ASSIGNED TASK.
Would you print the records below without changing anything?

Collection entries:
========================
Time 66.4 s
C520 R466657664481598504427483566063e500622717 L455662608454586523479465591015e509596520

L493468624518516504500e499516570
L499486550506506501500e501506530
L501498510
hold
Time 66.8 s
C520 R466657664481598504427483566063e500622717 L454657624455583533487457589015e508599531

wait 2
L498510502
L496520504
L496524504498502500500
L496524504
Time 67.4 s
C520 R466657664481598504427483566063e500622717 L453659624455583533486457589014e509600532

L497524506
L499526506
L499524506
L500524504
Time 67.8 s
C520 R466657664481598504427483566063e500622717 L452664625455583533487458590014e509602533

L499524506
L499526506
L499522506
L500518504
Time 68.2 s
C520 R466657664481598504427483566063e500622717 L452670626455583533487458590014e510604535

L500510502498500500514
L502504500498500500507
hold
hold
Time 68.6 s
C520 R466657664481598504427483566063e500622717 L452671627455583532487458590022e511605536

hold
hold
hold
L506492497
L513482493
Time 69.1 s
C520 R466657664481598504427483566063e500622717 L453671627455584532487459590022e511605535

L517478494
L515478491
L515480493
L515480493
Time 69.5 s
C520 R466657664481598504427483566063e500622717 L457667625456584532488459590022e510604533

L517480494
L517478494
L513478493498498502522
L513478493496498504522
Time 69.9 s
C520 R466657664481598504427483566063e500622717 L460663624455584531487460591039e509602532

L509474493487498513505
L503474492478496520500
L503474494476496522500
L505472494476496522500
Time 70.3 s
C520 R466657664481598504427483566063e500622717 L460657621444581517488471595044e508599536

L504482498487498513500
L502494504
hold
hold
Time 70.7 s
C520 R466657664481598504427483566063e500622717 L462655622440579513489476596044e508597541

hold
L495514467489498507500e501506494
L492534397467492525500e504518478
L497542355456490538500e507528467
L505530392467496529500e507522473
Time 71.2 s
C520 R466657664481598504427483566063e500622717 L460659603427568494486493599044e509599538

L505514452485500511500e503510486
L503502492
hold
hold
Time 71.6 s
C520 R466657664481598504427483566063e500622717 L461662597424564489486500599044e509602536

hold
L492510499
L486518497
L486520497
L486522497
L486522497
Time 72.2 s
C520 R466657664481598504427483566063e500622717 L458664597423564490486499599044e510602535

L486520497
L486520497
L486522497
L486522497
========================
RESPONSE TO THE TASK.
Time 66.4 s
C520 R466657664481598504427483566063e500622717 L455662608454586523479465591015e509596520

L493468624518516504500e499516570
L499486550506506501500e501506530
L501498510
hold
Time 66.8 s
C520 R466657664481598504427483566063e500622717 L454657624455583533487457589015e508599531

wait 2
L498510502
L496520504
L496524504498502500500
L496524504
Time 67.4 s
C520 R466657664481598504427483566063e500622717 L453659624455583533486457589014e509600532

L497524506
L499526506
L499524506
L500524504
Time 67.8 s
C520 R466657664481598504427483566063e500622717 L452664625455583533487458590014e509602533

L499524506
L499526506
L499522506
L500518504
Time 68.2 s
C520 R466657664481598504427483566063e500622717 L452670626455583533487458590014e510604535

L500510502498500500514
L502504500498500500507
hold
hold
Time 68.6 s
C520 R466657664481598504427483566063e500622717 L452671627455583532487458590022e511605536

hold
hold
hold
L506492497
L513482493
Time 69.1 s
C520 R466657664481598504427483566063e500622717 L453671627455584532487459590022e511605535

L517478494
L515478491
L515480493
L515480493
Time 69.5 s
C520 R466657664481598504427483566063e500622717 L457667625456584532488459590022e510604533

L517480494
L517478494
L513478493498498502522
L513478493496498504522
Time 69.9 s
C520 R466657664481598504427483566063e500622717 L460663624455584531487460591039e509602532

L509474493487498513505
L503474492478496520500
L503474494476496522500
L505472494476496522500
Time 70.3 s
C520 R466657664481598504427483566063e500622717 L460657621444581517488471595044e508599536

L504482498487498513500
L502494504
hold
hold
Time 70.7 s
C520 R466657664481598504427483566063e500622717 L462655622440579513489476596044e508597541

hold
L495514467489498507500e501506494
L492534397467492525500e504518478
L497542355456490538500e507528467
L505530392467496529500e507522473
Time 71.2 s
C520 R466657664481598504427483566063e500622717 L460659603427568494486493599044e509599538

L505514452485500511500e503510486
L503502492
hold
hold
Time 71.6 s
C520 R466657664481598504427483566063e500622717 L461662597424564489486500599044e509602536

hold
L492510499
L486518497
L486520497
L486522497
L486522497
Time 72.2 s
C520 R466657664481598504427483566063e500622717 L458664597423564490486499599044e510602535

L486520497
L486520497
L486522497
L486522497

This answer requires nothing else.